The spread offense requires speed, and that can come in any size player, even those deemed too small for major conference programs. It also needs several weapons to be effective.

"We'll be a successful offense at North Texas if we can spread the ball around and get it in a lot of people's hands," said first-year North Texas coach Todd Dodge, who ran a variation of the spread for years on the high school level.

"The spread doesn't rely on two good players. No matter what kind of spread you're talking about, it needs numbers to run it the right way."

Indeed, there are many versions under the umbrella dubbed spread offense, and most of them derive from coaching trees and mimicry.

"Football has an influence on itself, so everybody picks it up somewhere," Dodge said.

MTSU's multiple offensive attack is both a result of its personnel and its coaches. Stockstill helped run current West Virginia coach Rich Rodriguez's spread offense while both were assistants at Clemson. Mangus was tutored as a quarterback under Steve Spurrier at Florida.

Sun Belt member Louisiana-Lafayette had derived much of its style from head coach Rickey Bustle's past experience coaching Michael Vick at Virginia Tech. This season, ULL's offense will be run by coordinator Blake Anderson, a former MTSU assistant who helped guide the Blue Raiders' no-huddle version of the spread from 2002-04.

"Ours started off when I was at Utah State in 1992, and we put in the Miami Hurricanes' offense, the Dennis Erikson-type stuff," Louisiana-Monroe coach Charlie Weatherbie said. "We used the tight end a lot back then, and then at the Naval Academy in 1995, we used four wide receivers and no tight ends.
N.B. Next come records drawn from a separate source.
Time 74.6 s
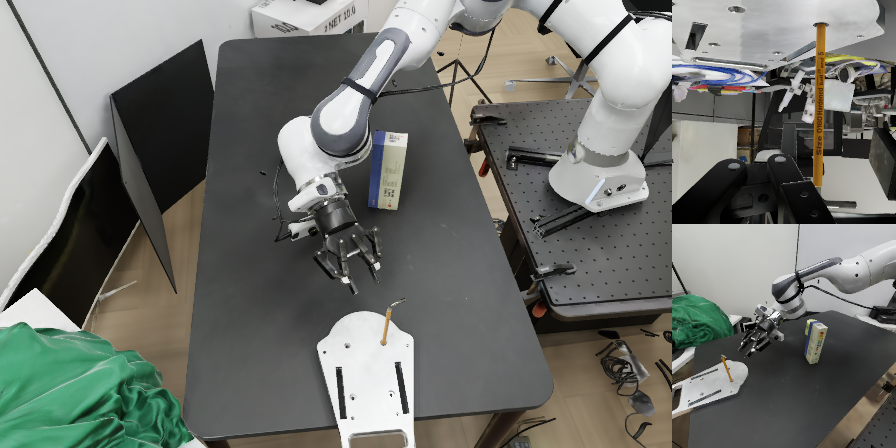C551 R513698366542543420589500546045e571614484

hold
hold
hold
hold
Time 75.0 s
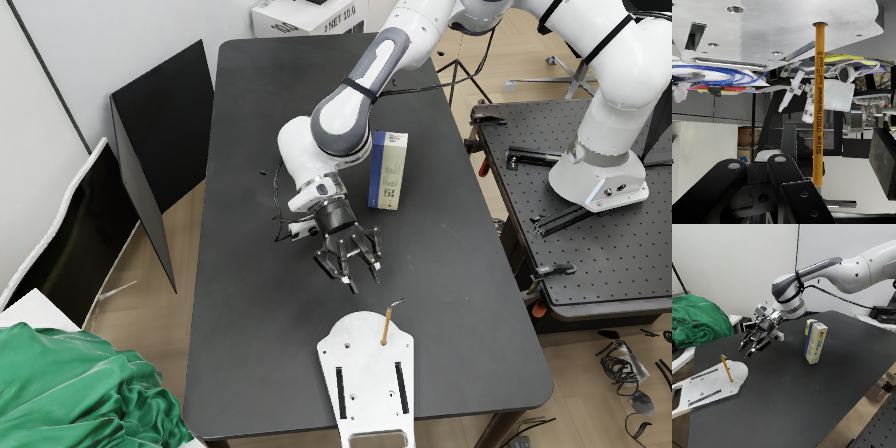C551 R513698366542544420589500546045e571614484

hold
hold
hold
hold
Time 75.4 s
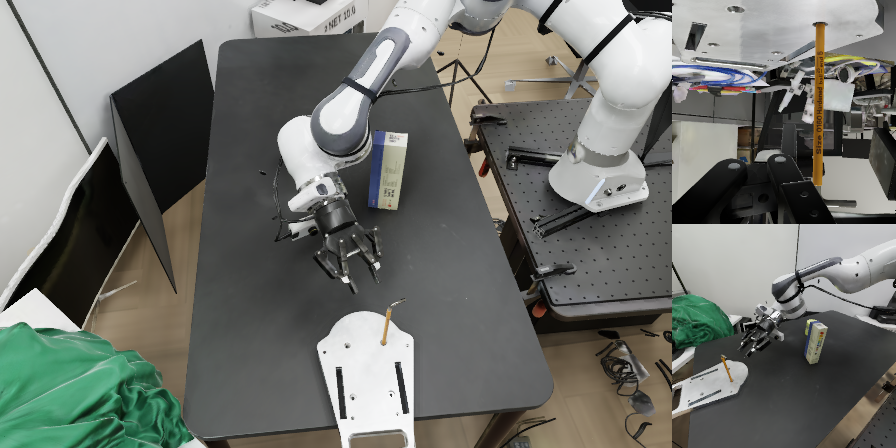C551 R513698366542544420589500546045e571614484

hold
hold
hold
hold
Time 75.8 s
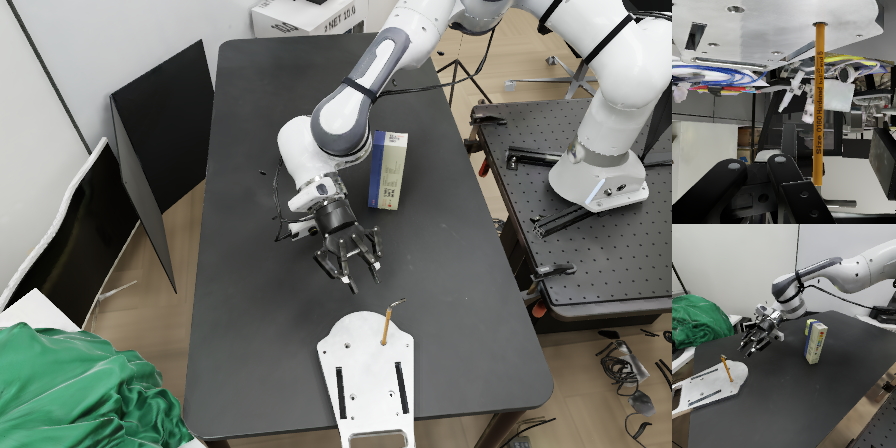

At Monroe, we do it both ways."

Many other versions exist such as the University of Houston's run-and-shoot and Urban Meyer's spread option attack at Florida. No one can rightfully claim the spread offense's birth place, but plenty have picked up the general philosophy of it.

Two years ago, about half of the Sun Belt ran the spread offense. This season, all will at least borrow its principles within a given game.

"Everybody's doing it in our league because it gives you more options at the line of scrimmage than most other (offenses)," Blakeney said. "You have more versatility with it, and that's why we switched to it last year. Everybody wants an edge, and I think running some kind of the spread gives you that.

"If it didn't give you that, then people wouldn't be movng to it so much."